И, вдруг, ты вспомнила о боге. Теперь чувство вины расползается по тебе вместе со зноем мучительных мыслей. “Я хочу всё забыть”, – говоришь ты. Твой парень, чьи глаза казались тебе “пустыми”, стал возлюбленным, а я – “говорящей змеей, которая заплелась вокруг вставшего хуя”. Похоже, твоя вина нуждается в демоне. Объявляя себя жертвой, ты снимаешь с себя ответственность за грехи, которых не существует. Дальнейшая редактура воспоминаний превращает наш сад в место преступления. Я остаюсь один с трупом несомненного чувства.
Когда у твоего парня не находится времени, ты возвращаешься к своему бесу. Мы говорим о ветре и волнах, – ты снова мягкая, как летом. Но это только до утра. После меня тебя всегда ебёт Иисус. Ок, ну ладно, так и быть – я для тебя готов прикинуться змеей, и заплестись вокруг любого хуя. Пусть это будет мой последний поцелуй – твоё освобождение от пыток совести.
Так кончается наше лето. Я кажусь себе бессмертным, и тут же прошу лесбиянку согреть мои кости; растирать их своими ореховыми ладонями до тех пор, пока я снова не вспыхну. Ей нравится моя любовь, но ей не хочется меня любить. Чем спокойнее её взгляд, тем острее моё желание вдохнуть в него страсти. Конец подобного наития легко предугадать. Кто бы мог подумать, что лесбиянкам нравятся женщины?
...
Месяц спустя гроб со мной откопала белка, разыскивающая припрятанный орех. От меня уцелело немногое – глаз, нога, ну и хуй. Одно моргает, другое шагает, а третьему просто не повезло – секс происходит двумя этажами выше: в башне из слоновой кости. Все трутся друг о друга более менее одинаково. Неповторимы только сновидения, которые разверзаются над этими трениями. В них сердце обретает форму, и люди превращаются в фантазии.

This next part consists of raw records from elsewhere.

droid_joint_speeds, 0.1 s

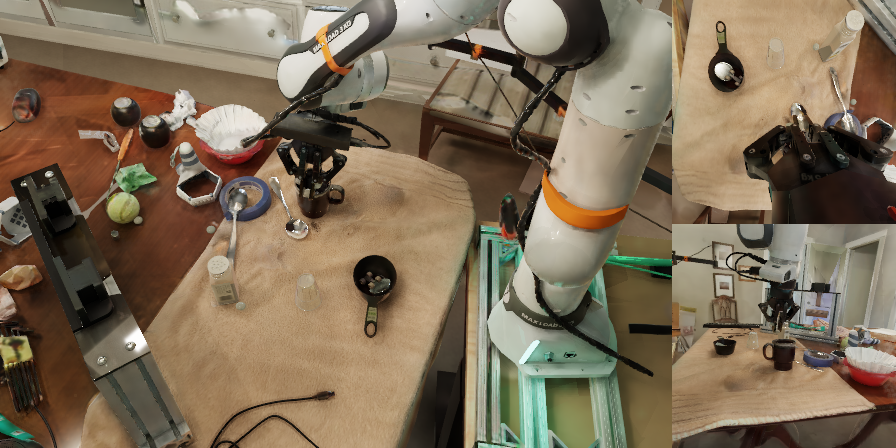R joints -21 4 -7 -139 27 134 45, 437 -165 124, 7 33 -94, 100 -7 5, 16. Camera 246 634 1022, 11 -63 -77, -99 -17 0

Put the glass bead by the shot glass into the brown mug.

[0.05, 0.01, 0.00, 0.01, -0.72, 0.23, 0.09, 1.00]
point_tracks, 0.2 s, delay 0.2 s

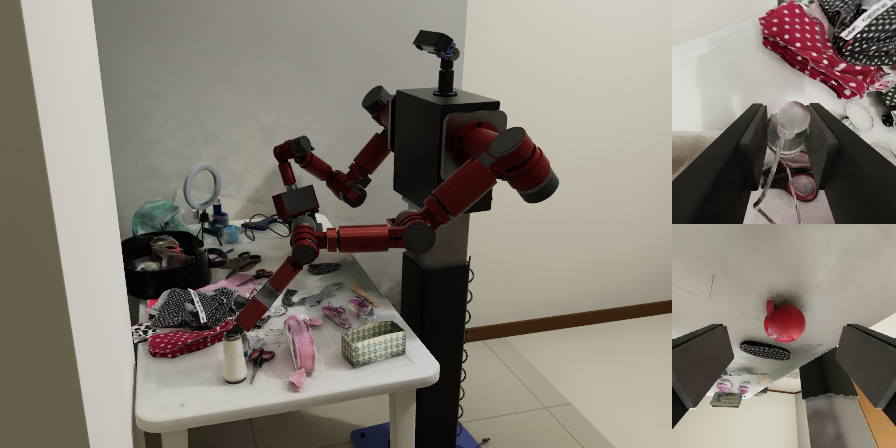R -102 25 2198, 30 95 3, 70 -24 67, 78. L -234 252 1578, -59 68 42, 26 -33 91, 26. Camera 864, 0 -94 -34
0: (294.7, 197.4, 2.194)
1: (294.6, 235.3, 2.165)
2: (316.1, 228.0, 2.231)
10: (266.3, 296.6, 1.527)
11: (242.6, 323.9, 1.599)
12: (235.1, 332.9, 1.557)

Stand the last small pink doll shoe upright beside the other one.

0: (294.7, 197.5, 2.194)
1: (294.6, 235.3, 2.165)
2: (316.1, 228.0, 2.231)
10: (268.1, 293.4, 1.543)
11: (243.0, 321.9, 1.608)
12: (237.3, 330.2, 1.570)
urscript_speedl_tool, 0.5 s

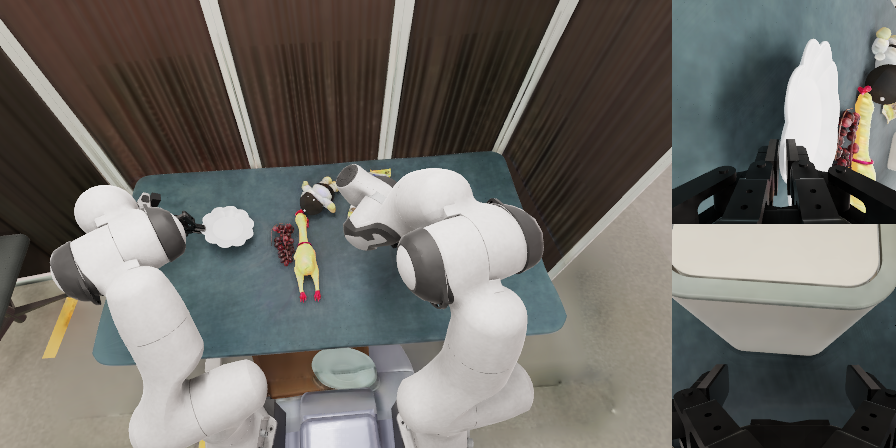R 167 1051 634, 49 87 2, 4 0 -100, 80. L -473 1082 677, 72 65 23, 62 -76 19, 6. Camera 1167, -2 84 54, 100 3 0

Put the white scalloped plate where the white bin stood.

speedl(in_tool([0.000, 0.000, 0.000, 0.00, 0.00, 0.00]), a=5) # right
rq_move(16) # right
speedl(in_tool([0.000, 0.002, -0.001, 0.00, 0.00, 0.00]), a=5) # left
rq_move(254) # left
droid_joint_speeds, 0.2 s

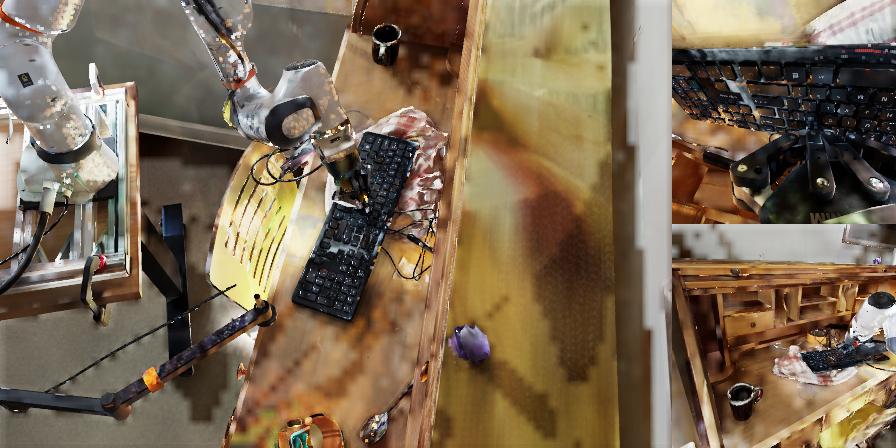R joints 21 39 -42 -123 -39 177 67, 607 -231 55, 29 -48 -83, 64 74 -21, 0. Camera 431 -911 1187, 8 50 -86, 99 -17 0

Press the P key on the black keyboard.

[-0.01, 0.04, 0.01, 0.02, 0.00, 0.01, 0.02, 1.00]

Как простить жизни её способность продолжаться? Чтобы ни случилось, и какой бы вселенской ни была рана, рано или поздно ты снова в порядке. Я вижу в этом какое-то предательство, нечто, что обесценивает всякое чувство и событие. Белка слушает всё это с явным раздражением. "Где орех, сука?"
Отряхнувшись от корешков, я бреду по прежнему миру: тем же улицам, среди тех же домов, в том же городе. Даже бездомный Джо пахнет той самой карамелькой, упавшей в говно. Не изменилось ничего, кроме меня. Там, где раньше колотилось, теперь дымится четвёртый энергоблок; повсюду бегают спасатели и впитывают румяными щеками смертельные дозы радиации.
Жизнь продолжается. Я просыпаюсь, действую и даже улыбаюсь. Но всё отныне на один регистр ниже – вместо костра костришко, вместо улыбки – улыбочка. "Как вернуть интенсивность красного?", – спрашиваю я у белки. В ответ она закатывает глаза, и продолжает откапывать мёртвых любовников из почвы.